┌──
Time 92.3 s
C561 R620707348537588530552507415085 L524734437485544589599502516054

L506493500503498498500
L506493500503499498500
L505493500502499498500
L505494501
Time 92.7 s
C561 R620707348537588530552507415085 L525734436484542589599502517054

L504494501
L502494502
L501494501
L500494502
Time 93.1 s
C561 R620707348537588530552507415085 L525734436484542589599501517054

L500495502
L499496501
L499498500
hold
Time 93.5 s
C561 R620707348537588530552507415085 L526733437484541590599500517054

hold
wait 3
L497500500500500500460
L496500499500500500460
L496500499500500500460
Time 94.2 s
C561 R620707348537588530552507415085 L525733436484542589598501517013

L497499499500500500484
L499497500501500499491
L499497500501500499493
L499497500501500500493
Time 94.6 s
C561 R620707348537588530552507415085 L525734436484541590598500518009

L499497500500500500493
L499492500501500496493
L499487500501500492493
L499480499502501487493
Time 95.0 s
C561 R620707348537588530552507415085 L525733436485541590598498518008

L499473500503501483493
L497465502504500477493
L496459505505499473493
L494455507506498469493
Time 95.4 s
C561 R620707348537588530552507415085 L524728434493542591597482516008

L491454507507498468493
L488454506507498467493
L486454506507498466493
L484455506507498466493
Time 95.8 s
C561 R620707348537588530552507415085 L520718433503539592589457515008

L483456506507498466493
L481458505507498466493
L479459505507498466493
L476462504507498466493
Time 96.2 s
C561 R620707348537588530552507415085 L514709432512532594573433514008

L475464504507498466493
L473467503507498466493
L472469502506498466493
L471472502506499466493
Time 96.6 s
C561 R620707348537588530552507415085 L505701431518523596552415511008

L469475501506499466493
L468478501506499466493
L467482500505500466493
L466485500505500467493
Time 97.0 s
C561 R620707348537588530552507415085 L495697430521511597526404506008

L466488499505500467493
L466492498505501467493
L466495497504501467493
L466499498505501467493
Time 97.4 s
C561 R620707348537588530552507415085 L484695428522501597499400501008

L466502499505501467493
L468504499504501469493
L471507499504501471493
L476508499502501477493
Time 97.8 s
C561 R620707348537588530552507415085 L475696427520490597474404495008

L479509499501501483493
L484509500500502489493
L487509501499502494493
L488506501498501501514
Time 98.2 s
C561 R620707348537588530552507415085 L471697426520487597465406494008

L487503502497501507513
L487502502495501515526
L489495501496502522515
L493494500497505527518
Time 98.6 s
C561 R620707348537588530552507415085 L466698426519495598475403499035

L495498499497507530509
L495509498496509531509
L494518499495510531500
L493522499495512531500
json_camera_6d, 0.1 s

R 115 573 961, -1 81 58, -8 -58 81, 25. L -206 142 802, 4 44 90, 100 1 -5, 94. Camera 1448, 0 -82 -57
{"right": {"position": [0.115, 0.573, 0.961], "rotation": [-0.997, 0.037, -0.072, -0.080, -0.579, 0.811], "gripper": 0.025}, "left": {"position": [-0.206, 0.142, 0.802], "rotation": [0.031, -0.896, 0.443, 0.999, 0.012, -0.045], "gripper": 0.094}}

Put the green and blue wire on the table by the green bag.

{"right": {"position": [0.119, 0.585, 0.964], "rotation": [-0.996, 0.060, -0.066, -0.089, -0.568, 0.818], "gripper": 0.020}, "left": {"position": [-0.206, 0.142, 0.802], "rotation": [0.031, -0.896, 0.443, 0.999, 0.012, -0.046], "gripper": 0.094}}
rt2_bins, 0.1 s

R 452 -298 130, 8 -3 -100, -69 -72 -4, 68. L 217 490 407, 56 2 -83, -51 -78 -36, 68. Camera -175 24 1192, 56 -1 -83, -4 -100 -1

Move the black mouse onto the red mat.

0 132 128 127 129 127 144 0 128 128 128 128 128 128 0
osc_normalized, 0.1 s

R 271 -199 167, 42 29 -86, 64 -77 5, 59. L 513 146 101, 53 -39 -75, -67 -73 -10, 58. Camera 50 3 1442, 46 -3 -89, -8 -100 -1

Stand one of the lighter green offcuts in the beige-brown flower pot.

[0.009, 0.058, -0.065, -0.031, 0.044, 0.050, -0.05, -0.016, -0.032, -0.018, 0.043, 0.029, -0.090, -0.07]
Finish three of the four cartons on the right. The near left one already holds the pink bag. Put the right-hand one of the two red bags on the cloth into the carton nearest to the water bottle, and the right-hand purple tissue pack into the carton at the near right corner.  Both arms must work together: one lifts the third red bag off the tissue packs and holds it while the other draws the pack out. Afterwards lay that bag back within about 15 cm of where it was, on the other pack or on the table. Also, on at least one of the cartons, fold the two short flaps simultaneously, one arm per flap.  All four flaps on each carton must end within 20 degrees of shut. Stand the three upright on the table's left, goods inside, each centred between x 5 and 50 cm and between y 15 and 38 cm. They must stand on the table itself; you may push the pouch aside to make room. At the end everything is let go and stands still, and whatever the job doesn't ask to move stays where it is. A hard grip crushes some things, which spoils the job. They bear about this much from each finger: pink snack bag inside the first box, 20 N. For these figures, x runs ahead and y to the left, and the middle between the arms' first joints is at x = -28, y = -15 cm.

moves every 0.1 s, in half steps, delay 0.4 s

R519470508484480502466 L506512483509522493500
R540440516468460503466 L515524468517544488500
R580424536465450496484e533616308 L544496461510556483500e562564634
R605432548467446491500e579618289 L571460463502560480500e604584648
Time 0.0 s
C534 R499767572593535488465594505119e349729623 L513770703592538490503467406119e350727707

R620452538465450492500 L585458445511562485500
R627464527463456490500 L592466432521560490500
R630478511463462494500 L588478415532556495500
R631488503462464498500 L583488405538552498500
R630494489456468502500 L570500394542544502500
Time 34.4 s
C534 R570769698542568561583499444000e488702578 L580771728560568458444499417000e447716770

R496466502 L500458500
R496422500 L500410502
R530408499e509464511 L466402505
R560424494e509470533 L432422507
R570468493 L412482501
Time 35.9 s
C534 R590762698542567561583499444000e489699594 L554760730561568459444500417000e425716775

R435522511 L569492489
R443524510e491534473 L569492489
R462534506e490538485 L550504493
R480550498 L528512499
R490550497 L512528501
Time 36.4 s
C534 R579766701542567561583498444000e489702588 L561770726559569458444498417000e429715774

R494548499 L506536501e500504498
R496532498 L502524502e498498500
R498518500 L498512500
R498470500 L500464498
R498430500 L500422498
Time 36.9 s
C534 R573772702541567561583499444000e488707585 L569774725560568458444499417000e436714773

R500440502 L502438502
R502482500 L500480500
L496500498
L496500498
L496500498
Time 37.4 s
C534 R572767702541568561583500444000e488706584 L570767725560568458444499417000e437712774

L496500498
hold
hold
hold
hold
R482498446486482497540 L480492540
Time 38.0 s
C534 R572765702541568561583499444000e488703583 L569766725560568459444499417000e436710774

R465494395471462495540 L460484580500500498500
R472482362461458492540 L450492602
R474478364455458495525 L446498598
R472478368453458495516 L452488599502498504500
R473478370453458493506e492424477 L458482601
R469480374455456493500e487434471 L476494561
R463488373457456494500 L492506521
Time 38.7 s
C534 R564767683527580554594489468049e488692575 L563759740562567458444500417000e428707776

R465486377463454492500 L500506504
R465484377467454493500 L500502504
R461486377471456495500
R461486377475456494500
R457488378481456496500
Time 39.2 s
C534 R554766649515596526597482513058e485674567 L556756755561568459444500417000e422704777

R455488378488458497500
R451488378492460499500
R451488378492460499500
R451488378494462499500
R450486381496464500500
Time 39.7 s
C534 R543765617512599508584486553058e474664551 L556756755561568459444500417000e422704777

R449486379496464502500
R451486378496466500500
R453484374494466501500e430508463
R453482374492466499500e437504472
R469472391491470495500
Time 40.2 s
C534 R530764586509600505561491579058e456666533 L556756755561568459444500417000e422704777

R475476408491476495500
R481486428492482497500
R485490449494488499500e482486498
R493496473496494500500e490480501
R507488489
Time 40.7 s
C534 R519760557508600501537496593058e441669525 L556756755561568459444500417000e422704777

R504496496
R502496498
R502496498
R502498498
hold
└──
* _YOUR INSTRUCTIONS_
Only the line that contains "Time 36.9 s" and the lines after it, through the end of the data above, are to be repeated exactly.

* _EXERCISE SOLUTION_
Time 36.9 s
C534 R573772702541567561583499444000e488707585 L569774725560568458444499417000e436714773

R500440502 L502438502
R502482500 L500480500
L496500498
L496500498
L496500498
Time 37.4 s
C534 R572767702541568561583500444000e488706584 L570767725560568458444499417000e437712774

L496500498
hold
hold
hold
hold
R482498446486482497540 L480492540
Time 38.0 s
C534 R572765702541568561583499444000e488703583 L569766725560568459444499417000e436710774

R465494395471462495540 L460484580500500498500
R472482362461458492540 L450492602
R474478364455458495525 L446498598
R472478368453458495516 L452488599502498504500
R473478370453458493506e492424477 L458482601
R469480374455456493500e487434471 L476494561
R463488373457456494500 L492506521
Time 38.7 s
C534 R564767683527580554594489468049e488692575 L563759740562567458444500417000e428707776

R465486377463454492500 L500506504
R465484377467454493500 L500502504
R461486377471456495500
R461486377475456494500
R457488378481456496500
Time 39.2 s
C534 R554766649515596526597482513058e485674567 L556756755561568459444500417000e422704777

R455488378488458497500
R451488378492460499500
R451488378492460499500
R451488378494462499500
R450486381496464500500
Time 39.7 s
C534 R543765617512599508584486553058e474664551 L556756755561568459444500417000e422704777

R449486379496464502500
R451486378496466500500
R453484374494466501500e430508463
R453482374492466499500e437504472
R469472391491470495500
Time 40.2 s
C534 R530764586509600505561491579058e456666533 L556756755561568459444500417000e422704777

R475476408491476495500
R481486428492482497500
R485490449494488499500e482486498
R493496473496494500500e490480501
R507488489
Time 40.7 s
C534 R519760557508600501537496593058e441669525 L556756755561568459444500417000e422704777

R504496496
R502496498
R502496498
R502498498
hold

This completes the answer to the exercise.